Saturday, January 21, 2012

Goodbye 2011

We didn´t make New Years resolutions this year. Sure, we have ambitions for 2012...like doing a camp for our Kidsfest kids, starting a small group for teens, successfully finishing 2 more semesters of college, getting a German driver´s license....But we didn´t sit down and make resolutions. Resolutions, like drinking more water or getting up early to run before work are meant to be broken after a few weeks, anyway.
Instead, we looked back. 2011 was our first full (calendar) year being married. In 2011, I (Michelle) passed my German language exam allowing me to stay in the country, got 2 teaching jobs, and have stopped having headaches after church from strenuously translating the sermon. Daniel passed 2 semesters of college exams with flying colors, and we both went to our first concert as a couple when Switchfoot was playing in Cologne.
But not everything that happened in 2011 was positive. Around the time of the concert, one of the teens that normally comes to our youth cafe was killed. He was hit by a train. Some of his friends think it was because of drug use, but no one knows for sure.
It hit us really hard. Not because we were particularly close to this guy, but because the whole thing was so fast and premature. One week, I talked to him down the block from our apartment about his upcoming birthday plans, and the next week he was gone. And it was so final.
Sometimes it feels like the time we have is limitless. As staff at the youth cafe, we think our teens will always come back. If they don´t want us to talk about God or pray with them, then we always have next week. And it´s often hard to talk straight to people about heaven and hell and the consequences of their decisions because we fear it sounds old fashioned. Like Jonathan Edwards and his "Sinners in the Hands of an Angry God" sermon that portrays human souls dangling on the thread over the flames of hell.
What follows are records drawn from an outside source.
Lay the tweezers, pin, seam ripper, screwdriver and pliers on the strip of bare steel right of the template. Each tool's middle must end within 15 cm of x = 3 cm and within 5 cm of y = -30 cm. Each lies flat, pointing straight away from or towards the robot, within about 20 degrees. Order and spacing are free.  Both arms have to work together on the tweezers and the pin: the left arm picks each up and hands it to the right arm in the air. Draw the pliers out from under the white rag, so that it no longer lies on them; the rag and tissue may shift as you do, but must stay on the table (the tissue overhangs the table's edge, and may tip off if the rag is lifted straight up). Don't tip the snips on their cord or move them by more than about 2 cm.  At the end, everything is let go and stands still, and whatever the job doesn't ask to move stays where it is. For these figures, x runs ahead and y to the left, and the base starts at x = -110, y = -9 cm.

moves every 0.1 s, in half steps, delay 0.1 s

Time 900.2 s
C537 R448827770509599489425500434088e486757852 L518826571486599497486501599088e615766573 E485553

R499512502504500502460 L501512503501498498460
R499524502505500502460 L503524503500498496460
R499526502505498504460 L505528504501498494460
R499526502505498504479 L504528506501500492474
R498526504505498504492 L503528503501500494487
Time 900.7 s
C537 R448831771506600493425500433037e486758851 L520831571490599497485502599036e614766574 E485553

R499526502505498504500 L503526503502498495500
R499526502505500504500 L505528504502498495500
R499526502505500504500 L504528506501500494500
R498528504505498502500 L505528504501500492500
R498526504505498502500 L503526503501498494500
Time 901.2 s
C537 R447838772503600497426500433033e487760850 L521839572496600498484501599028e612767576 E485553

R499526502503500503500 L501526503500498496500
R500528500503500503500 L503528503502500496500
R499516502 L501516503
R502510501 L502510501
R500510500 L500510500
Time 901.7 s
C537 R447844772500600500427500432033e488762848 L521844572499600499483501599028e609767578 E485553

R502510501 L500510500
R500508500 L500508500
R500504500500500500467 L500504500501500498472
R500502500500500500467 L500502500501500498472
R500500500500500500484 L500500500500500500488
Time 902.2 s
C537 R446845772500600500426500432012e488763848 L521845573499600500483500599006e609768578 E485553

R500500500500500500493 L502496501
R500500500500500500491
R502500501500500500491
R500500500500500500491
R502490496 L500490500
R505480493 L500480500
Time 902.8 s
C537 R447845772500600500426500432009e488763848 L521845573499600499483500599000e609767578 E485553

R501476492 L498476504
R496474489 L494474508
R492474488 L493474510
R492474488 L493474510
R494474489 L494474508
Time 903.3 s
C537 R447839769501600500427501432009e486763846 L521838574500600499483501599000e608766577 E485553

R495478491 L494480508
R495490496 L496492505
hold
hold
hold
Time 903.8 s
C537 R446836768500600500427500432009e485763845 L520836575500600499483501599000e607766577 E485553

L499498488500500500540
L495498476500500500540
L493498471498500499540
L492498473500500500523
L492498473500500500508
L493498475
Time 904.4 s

And so we don´t even mention hell. Or express the urgency the Gospel calls for. We´re afraid people will think we´re using a scare tactic to lure them to Christianity.
Until something wakes us up. Someone dies and you realize the time you had to reach out to them was not limitless. And you imagine what their soul is experiencing right now. And you start playing the "What if I had only said..." game and wish you could turn back time.
And something inside changes. Every encounter becomes urgent because you can´t shake the idea that everyone will someday come face-to-face with God.
This is the reality we want to take into 2012. The Gospel is THE great news. And each day is not a given, but an opportunity to share.